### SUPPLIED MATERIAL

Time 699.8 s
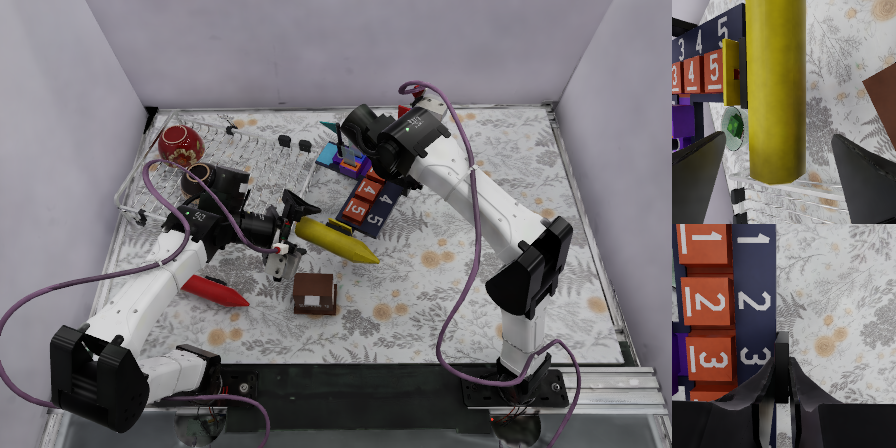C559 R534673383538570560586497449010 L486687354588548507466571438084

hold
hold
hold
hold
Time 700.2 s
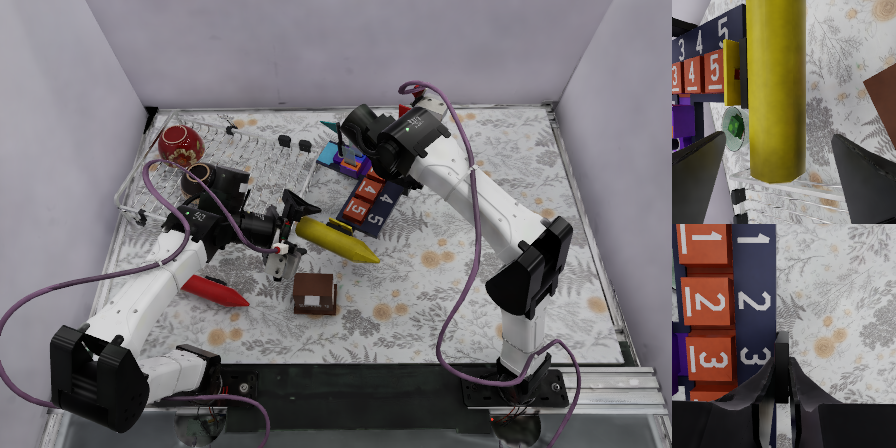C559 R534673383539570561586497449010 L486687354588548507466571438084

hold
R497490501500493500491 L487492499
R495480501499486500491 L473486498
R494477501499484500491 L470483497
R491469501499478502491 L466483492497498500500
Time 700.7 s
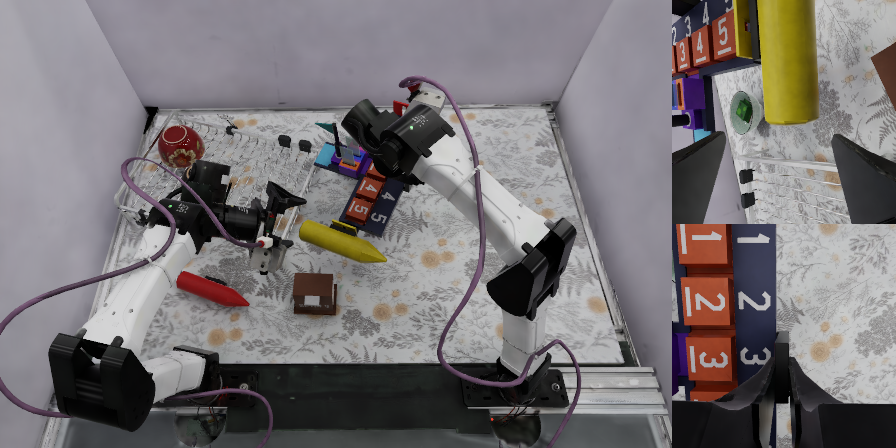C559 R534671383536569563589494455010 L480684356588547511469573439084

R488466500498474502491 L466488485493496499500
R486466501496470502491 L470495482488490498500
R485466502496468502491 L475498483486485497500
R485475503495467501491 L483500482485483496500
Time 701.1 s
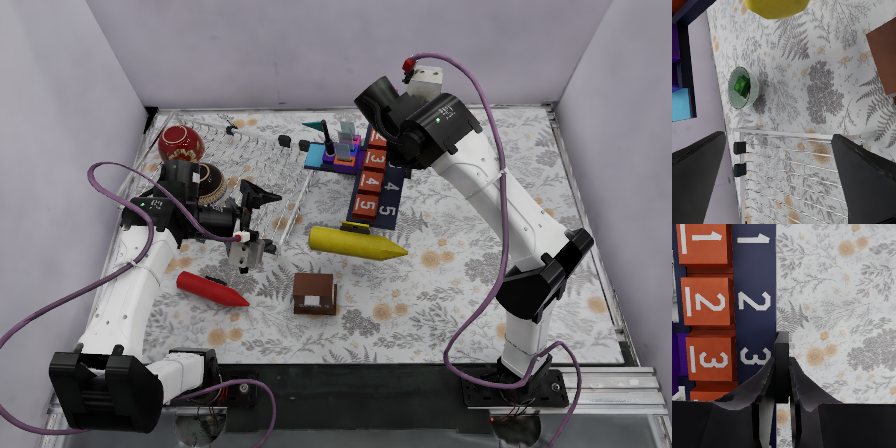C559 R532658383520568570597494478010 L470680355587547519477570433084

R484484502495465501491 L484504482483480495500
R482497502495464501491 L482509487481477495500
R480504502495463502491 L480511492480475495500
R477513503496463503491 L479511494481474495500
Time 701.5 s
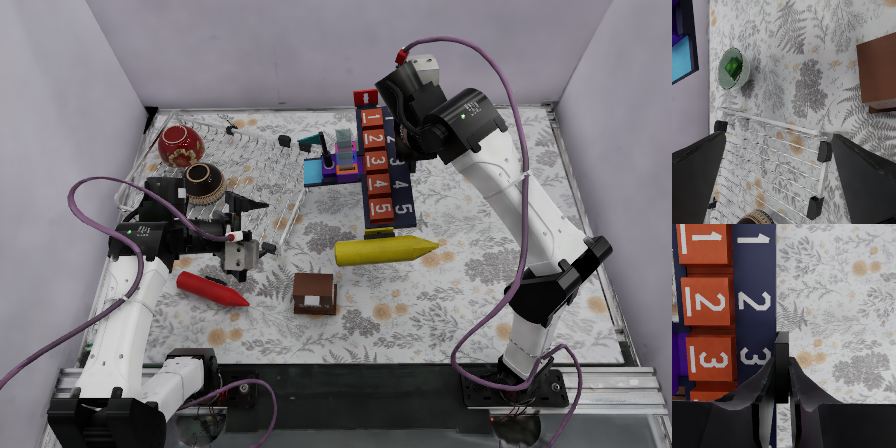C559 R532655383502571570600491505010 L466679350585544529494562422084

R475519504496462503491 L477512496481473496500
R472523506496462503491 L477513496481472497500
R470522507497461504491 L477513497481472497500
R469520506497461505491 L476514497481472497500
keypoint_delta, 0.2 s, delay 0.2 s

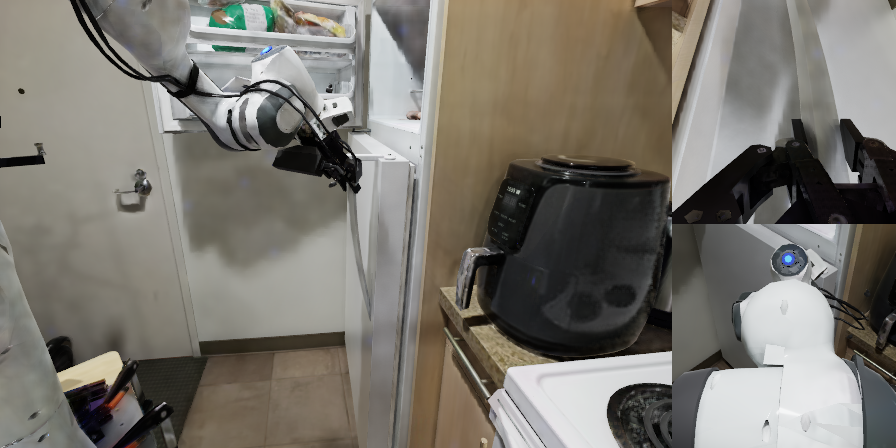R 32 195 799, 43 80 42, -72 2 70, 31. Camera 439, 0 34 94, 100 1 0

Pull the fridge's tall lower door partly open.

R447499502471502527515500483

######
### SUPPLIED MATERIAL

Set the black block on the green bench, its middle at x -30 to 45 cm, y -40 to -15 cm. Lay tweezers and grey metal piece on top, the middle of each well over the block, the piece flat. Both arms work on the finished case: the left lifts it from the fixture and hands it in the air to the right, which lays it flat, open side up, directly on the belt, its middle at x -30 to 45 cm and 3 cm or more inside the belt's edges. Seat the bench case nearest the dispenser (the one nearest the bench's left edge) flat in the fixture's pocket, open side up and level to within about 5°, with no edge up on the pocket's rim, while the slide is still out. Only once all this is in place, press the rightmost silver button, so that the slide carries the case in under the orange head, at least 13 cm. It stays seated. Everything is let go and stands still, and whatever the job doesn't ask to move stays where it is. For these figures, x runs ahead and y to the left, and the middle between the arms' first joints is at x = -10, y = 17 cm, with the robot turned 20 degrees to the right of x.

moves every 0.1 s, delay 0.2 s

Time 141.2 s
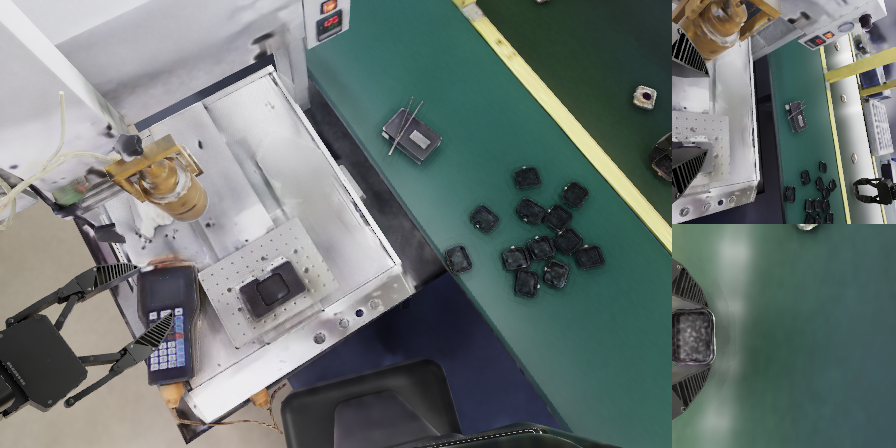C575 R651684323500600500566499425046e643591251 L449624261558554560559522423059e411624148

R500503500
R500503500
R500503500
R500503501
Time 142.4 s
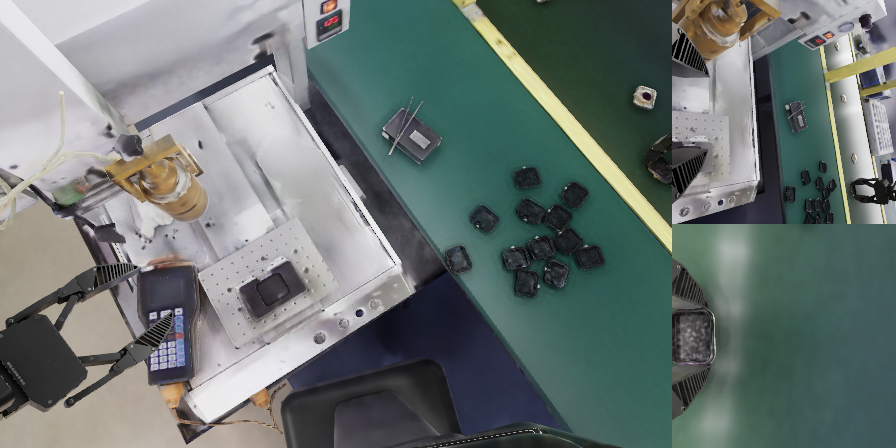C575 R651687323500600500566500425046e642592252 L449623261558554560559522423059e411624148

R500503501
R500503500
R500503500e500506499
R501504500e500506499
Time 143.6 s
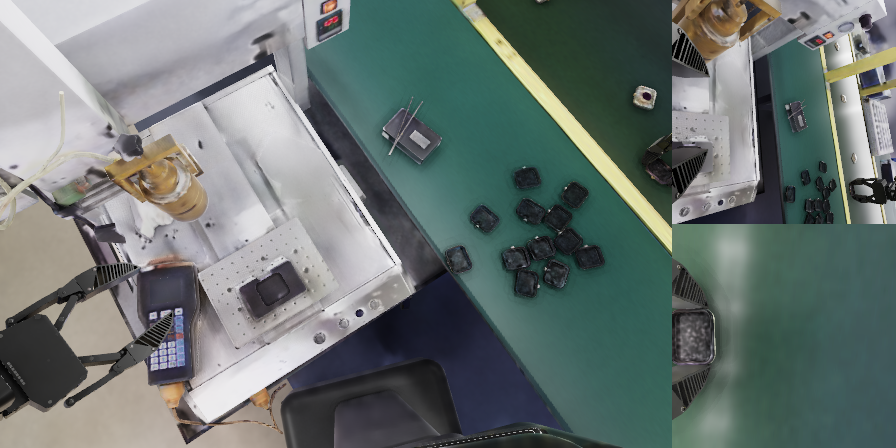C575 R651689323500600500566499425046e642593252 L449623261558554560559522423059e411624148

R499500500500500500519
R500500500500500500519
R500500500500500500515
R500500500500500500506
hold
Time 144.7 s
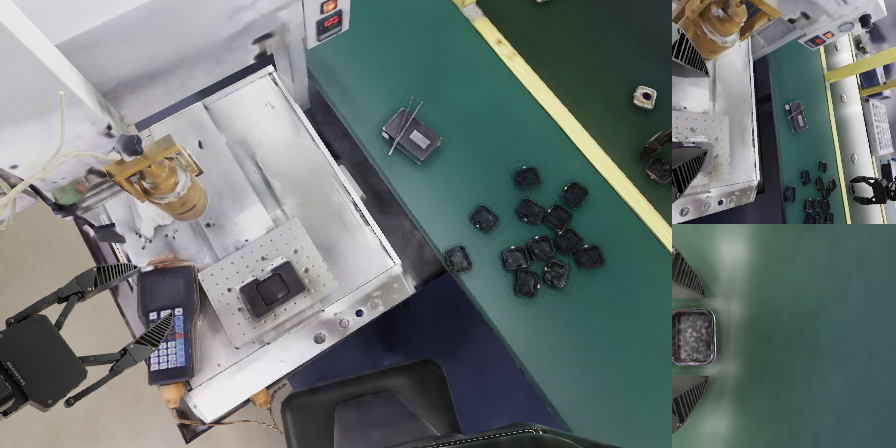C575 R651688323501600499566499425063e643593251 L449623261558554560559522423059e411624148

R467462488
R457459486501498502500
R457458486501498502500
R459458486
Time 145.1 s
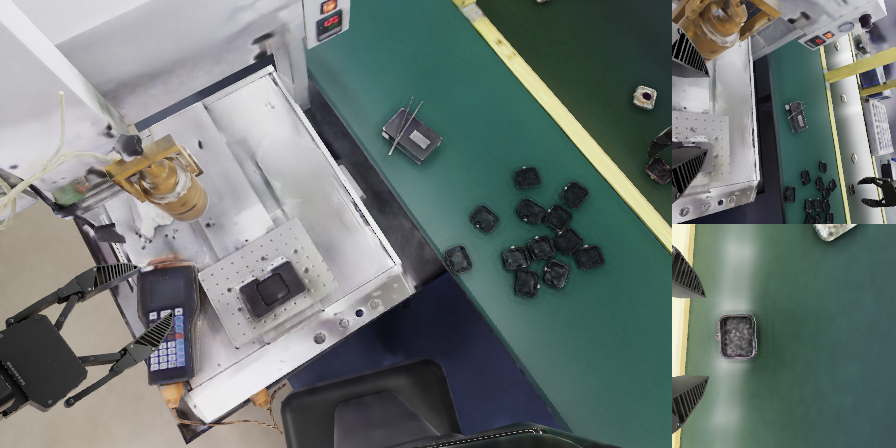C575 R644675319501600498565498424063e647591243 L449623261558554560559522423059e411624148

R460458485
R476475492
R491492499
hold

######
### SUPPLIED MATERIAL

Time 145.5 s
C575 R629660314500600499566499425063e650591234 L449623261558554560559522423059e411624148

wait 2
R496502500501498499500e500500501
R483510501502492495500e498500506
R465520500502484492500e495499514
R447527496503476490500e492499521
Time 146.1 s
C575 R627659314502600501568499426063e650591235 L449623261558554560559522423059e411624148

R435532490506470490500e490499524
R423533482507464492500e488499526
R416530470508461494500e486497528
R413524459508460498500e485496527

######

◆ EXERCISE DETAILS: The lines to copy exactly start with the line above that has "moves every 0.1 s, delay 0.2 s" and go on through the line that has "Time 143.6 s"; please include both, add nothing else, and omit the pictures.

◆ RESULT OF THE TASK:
moves every 0.1 s, delay 0.2 s

Time 141.2 s
C575 R651684323500600500566499425046e643591251 L449624261558554560559522423059e411624148

R500503500
R500503500
R500503500
R500503501
Time 142.4 s
C575 R651687323500600500566500425046e642592252 L449623261558554560559522423059e411624148

R500503501
R500503500
R500503500e500506499
R501504500e500506499
Time 143.6 s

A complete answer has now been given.